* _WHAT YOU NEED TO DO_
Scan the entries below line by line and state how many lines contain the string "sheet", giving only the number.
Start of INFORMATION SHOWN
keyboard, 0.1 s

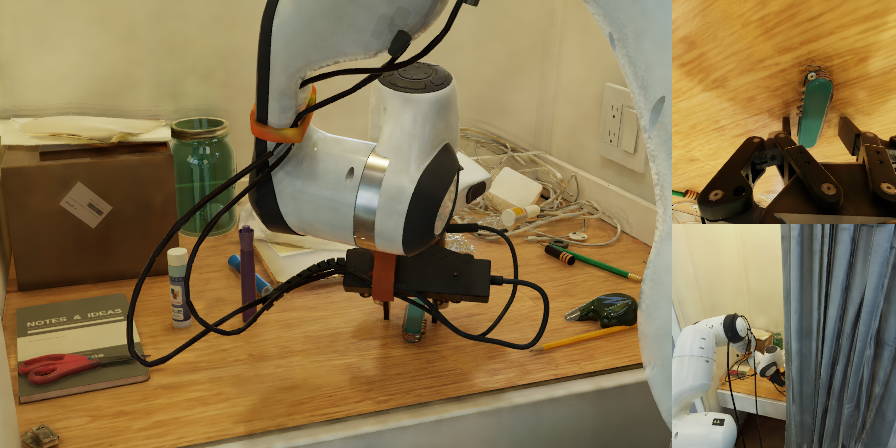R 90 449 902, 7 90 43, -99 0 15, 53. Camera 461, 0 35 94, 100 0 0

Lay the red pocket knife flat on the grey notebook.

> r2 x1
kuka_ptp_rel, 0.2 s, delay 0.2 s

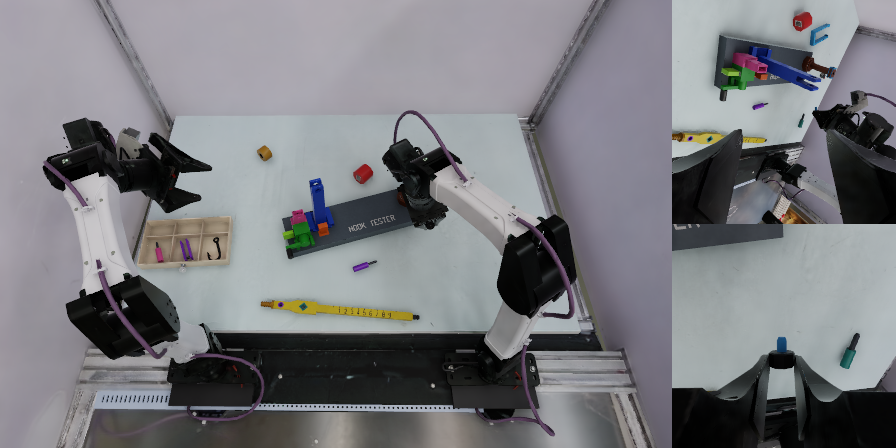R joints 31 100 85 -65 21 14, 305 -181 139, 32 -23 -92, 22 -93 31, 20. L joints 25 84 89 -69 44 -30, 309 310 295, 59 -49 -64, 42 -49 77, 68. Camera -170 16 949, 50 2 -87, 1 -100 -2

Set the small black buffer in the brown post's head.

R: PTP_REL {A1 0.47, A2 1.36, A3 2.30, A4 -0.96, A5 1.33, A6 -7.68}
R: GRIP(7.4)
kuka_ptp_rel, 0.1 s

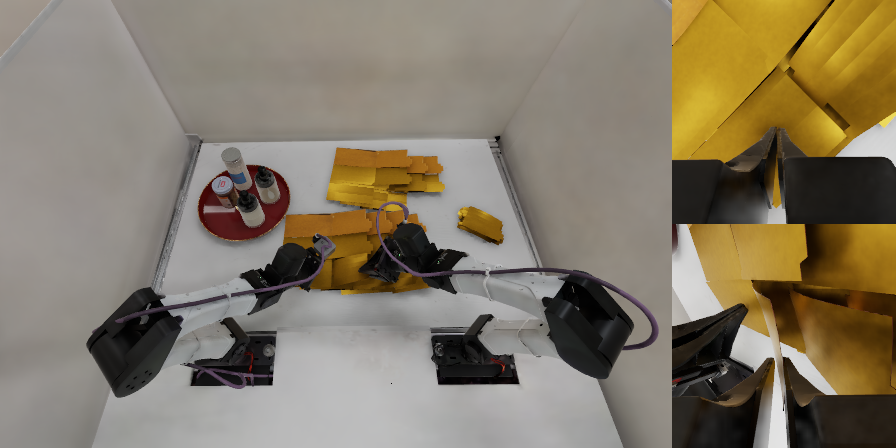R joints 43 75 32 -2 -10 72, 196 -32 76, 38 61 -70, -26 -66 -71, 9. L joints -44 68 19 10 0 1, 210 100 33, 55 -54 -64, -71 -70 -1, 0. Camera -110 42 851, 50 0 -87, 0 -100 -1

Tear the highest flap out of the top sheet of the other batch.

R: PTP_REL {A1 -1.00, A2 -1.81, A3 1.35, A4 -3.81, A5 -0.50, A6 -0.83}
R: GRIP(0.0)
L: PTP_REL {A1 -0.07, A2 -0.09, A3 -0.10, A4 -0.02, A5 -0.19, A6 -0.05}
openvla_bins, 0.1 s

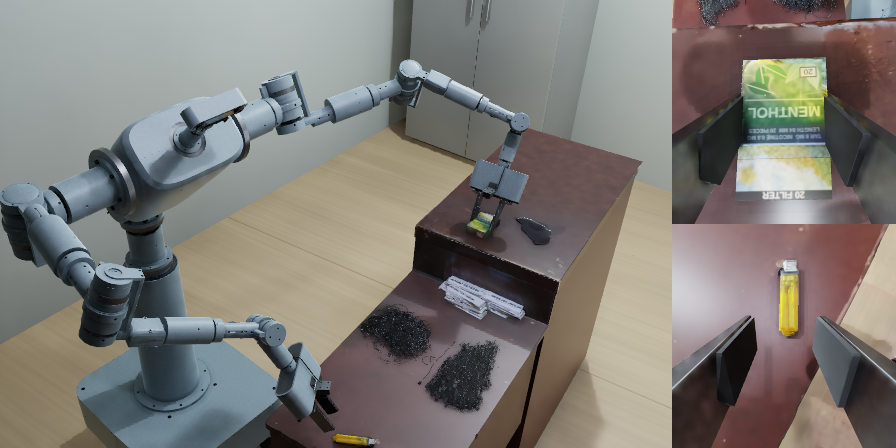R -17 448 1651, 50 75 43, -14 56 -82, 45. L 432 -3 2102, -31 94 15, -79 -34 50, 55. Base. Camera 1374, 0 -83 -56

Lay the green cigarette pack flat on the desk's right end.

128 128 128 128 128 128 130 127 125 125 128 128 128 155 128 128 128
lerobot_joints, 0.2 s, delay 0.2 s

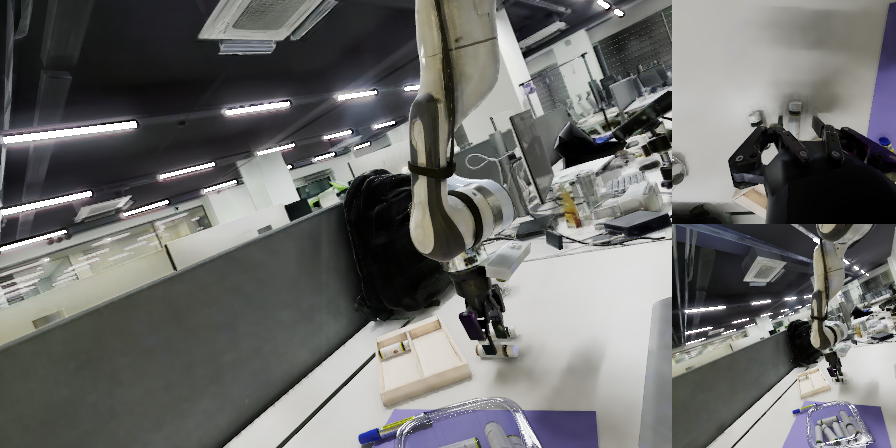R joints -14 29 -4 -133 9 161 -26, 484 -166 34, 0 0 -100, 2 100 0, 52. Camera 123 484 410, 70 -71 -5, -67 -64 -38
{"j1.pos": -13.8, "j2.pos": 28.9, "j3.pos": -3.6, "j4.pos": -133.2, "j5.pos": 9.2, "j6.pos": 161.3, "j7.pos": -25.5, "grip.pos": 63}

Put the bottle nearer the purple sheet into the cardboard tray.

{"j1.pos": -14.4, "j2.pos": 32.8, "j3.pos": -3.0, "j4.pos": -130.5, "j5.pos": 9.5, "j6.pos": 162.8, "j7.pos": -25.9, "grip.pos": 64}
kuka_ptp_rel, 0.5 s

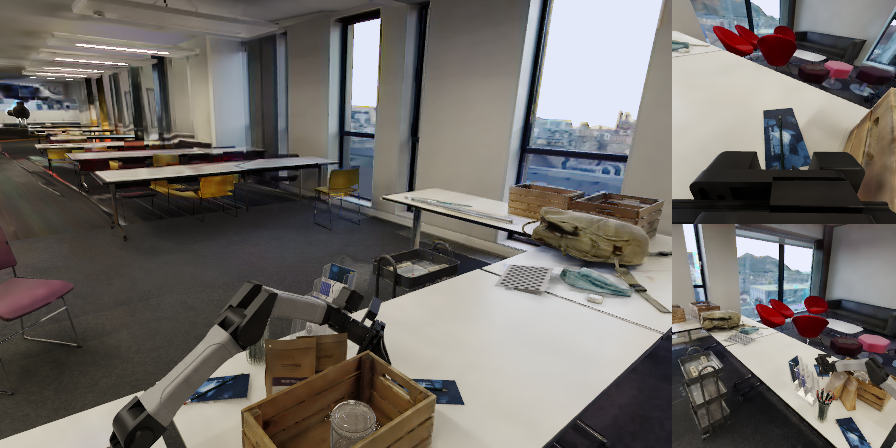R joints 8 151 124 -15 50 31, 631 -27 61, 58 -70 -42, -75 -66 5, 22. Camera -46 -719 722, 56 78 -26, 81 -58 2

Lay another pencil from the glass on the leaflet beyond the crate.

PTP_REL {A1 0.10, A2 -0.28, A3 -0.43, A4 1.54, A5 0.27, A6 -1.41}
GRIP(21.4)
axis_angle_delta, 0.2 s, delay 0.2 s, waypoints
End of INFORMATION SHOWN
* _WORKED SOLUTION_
2